Hi all,
Abstinance is not impossible. It's merely a choice. Do we love the idea of sex and fitting in with the world more, or do we love God more?
My wife is an incredibly beautiful woman, and coming from a Christian family, she chose to keep God's word until we were joined. It was not easy for her, because she had many approaches and often wanted to experience what other people her age were going through, but she persevered.
I was the opposite. I was not a Christian and was very sexually active. To be honest, I can't even remember most of the girls I was with. I can say to you now though, that I wish I had stayed a virgin until marriage.

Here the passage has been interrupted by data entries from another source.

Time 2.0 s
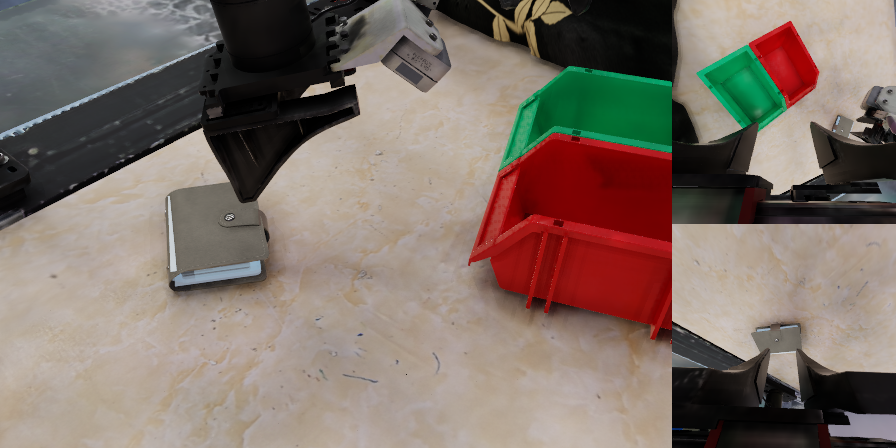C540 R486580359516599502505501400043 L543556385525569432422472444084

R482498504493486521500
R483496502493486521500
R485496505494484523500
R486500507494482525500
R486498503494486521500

Why? Yes, it is God's will, but why does God want us to keep pure for the one we will marry?
I believe it is because God created us, and he knows what is truly best and beneficial for us. So God created man in his own image, in the image of God he created him; male and female he created them (Ge 1:27)

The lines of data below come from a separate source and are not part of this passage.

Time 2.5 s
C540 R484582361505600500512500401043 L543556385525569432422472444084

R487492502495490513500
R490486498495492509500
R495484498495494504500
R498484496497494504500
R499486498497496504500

When my wife and I are together, she can give herself fully to me. I am the only man she has ever known, and sex for her is completely tied to me and the love we have together. I believe the Bible tells us that when we have sex with a woman, we become 'one flesh' (Ge 2:24). I've united myself with so many women, and they each have a small part of me. When I am 'with' my wife. I'm only partially there. My thoughts sometimes drift to other women... and this is not fair to her, to our relationship, or to the commitment I made with God when I married her. I truly wish I could be as sexually devoted and focussed on her as she is to me.
There is also a price to pay for the women I've been with. In some way, I've also left my mark on them, and been responsible for some of the brokeness in their relationships because of that. This was my act of selfishness, because I think as men, we know that sex often means more emotionally to the woman than it does to us.
The idea that sex makes us men is a lie. Following the herd because I am too weak to stand by what I believe does not make me a man.
Having the strength and the courage to do what is right, and Godly, not through my strength, but through God's... that makes me a man. God has so richly blessed me in every way, but most of all through Christ in my life. How can I not give him what little I have to offer?